Upon publication, Maddie’s Jewishness became a “hook” in terms of a marketing strategy and, like Maddie’s Jewishness, there was no ulterior motive, no preplanning, no intention behind it. I was so unaware of marketing that all I did was read one book that I found in my overstuffed bookshelf — it advised the author to examine themes in the book and then look for organizations that connect to them. AA was number one and Jewish organizations were number 10. AA didn’t respond (too large of an organization plus they don’t endorse any book) and several other organizations that were listed above Jewish groups were also tepid in responses. However, the response from Jewish organizations was immediate. In fact, I’m still in contact with each of those organizations two years later.
So, I took that lead and threw myself into marketing to the Jewish audience. I donated books to temples, Jewish organizations for alcoholics, Jewish day schools and was invited to come and speak at quite a few of them. I sent books to Jewish magazines and newspapers and, in response, was asked to write pieces about being Jewish for them. And as I wrote the pieces and went to the temples and spoke to kids and parents and clergy about the book, the label “Jewish” writer began to emerge.
And it felt weird. Not wrong weird but uncomfortable.
I remember the moment when I first realized this. I was sitting with 10 fifteen-year-olds at a confirmation class. The rabbi had asked me to focus my discussion on a part of the book that deals with being a Jewish teenager. I selected a scene where Maddie recalls being ostracized and teased for being one of the few Jewish kids in her elementary school. It’s a flash of a scene but after I finished reading it to them, it garnered an hour’s worth of debate about anti-Semitism in schools. They posed the following questions to me: Where did the idea for the scene come from? And, why did I include this in the book? Made me shift uncomfortably in the hard steel-folding chair. My response to this group resulted in a hush across the table so sad I thought I might weep: “I put this into the book as an attempt to deal with the childhood shame I felt being a Jew in a town of Christians. I was teased for being Jewish on the softball field by an older teammate who sang ‘Hey Jew’ to the tune of ‘Hey Jude.’ I was singled out for being Jewish. It was embarrassing to have teachers ask me, ‘Hannah can you stand up and tell us the story of Hanukkah?’ Or, ‘Hannah do your people celebrate Thanksgiving?’”
My answer to them was shocking to me. I never realized I viewed any of that teasing as anything more than regular hazing kids experience. I never realized I felt that shame. So sitting their feeling the usual weirdness I had been feeling after going to Jewish events and discussing my book, the weirdness took on a very clear meaning: I am ashamed of my Jewishness and yet here I am talking about my Jewish character and being a Jewish writer but really I am a fraud. I am uncomfortable being called a Jewish writer because Jewish writers to me, like Bernard Malamud or Chaim Potok, are proud of their heritage. The truth is, I told those kids I dealt with shame only as a child but really I continue to struggle with it today as a 30-year-old woman.

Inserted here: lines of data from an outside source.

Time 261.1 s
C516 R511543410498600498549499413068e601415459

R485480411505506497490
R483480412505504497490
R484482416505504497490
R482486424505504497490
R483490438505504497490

The sun blinded me for a moment as my mind began to unravel why I felt such shame. In my childhood I was uncomfortable being Jewish. Even though that schoolyard teasing I mentioned to the confirmation class was over by middle school due to a more diverse population than my grammar school (simply put, more Jews, more minorities in general), the ignorance of people about being a Jew followed me all the way (and continues) through adulthood, rendering me helpless. Helpless when it comes to asserting my Jewish identity. But why? Why don’t I stand up to the ignorance? Why didn’t I as a child? Why don’t I as an adult? Why do I find myself blushing and waving my hand at remarks that make me uncomfortable, apologizing to people when I have to take a Jewish holiday off.

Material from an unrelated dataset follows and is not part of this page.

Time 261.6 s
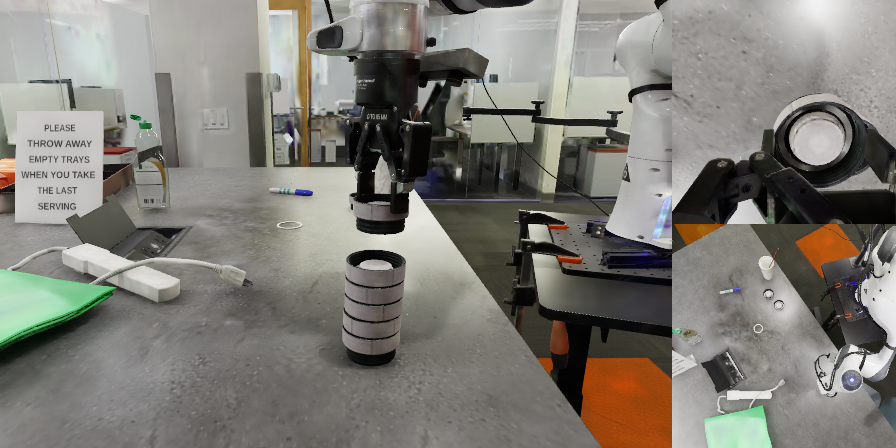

Then I had another image flash before me — I’m 13-years-old, standing at the Bimah giving my haftorah and looking out at a sea of non-Jewish girlfriends. They are dressed in shiny, pastel flouncy dresses but what stands out in my mind’s eye is their hands all painted with the same pink nail polish, clutched around tissues. Tears streaming down their faces. I remember feeling a lump in my throat and pausing mid-“baruch”. A wave, a tiny tingle danced across my back and I felt for the first time the specialness of being a Jew.

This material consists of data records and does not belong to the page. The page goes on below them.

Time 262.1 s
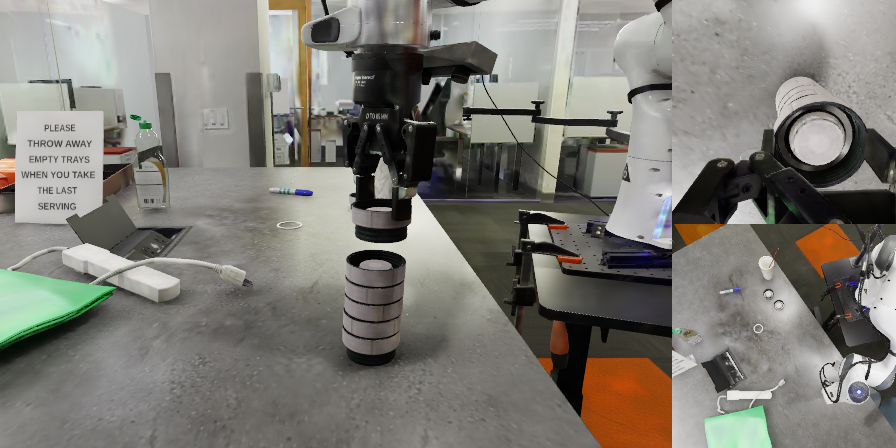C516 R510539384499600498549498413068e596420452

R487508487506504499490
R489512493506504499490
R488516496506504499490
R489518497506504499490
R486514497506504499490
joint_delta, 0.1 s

And yet, there I was in the car feeling worse than when I was in fourth grade and the class bully jacked me up against the brick school building and said, ‘I am going to beat the sh-t out of you, stupid Jewish girl.’ I have forgotten over all the years since my Bat Mitzvah what I love about being Jewish.
And then another memory bubbled up: It is almost two years ago, and I am at temple, standing under the rabbi’s prayer shawl holding my daughter, just four months old, her espresso-bean brown eyes large and solemn as the rabbi’s light and lovely voice chanted prayers I didn’t know. My husband is on the other side of me, smiling, tears at the corner of his eyes. Out in the small audience, my in-laws, who are not Jewish, clutch tissues. My mother-in-law dabs her eyes and my father-in-law clears his throat a few times and blinks. I felt that same tingle across my back that I had just 15 years earlier and again remembered why I loved being Jewish. Why my “recovering Catholic” husband chose to help me raise our daughter Jewish.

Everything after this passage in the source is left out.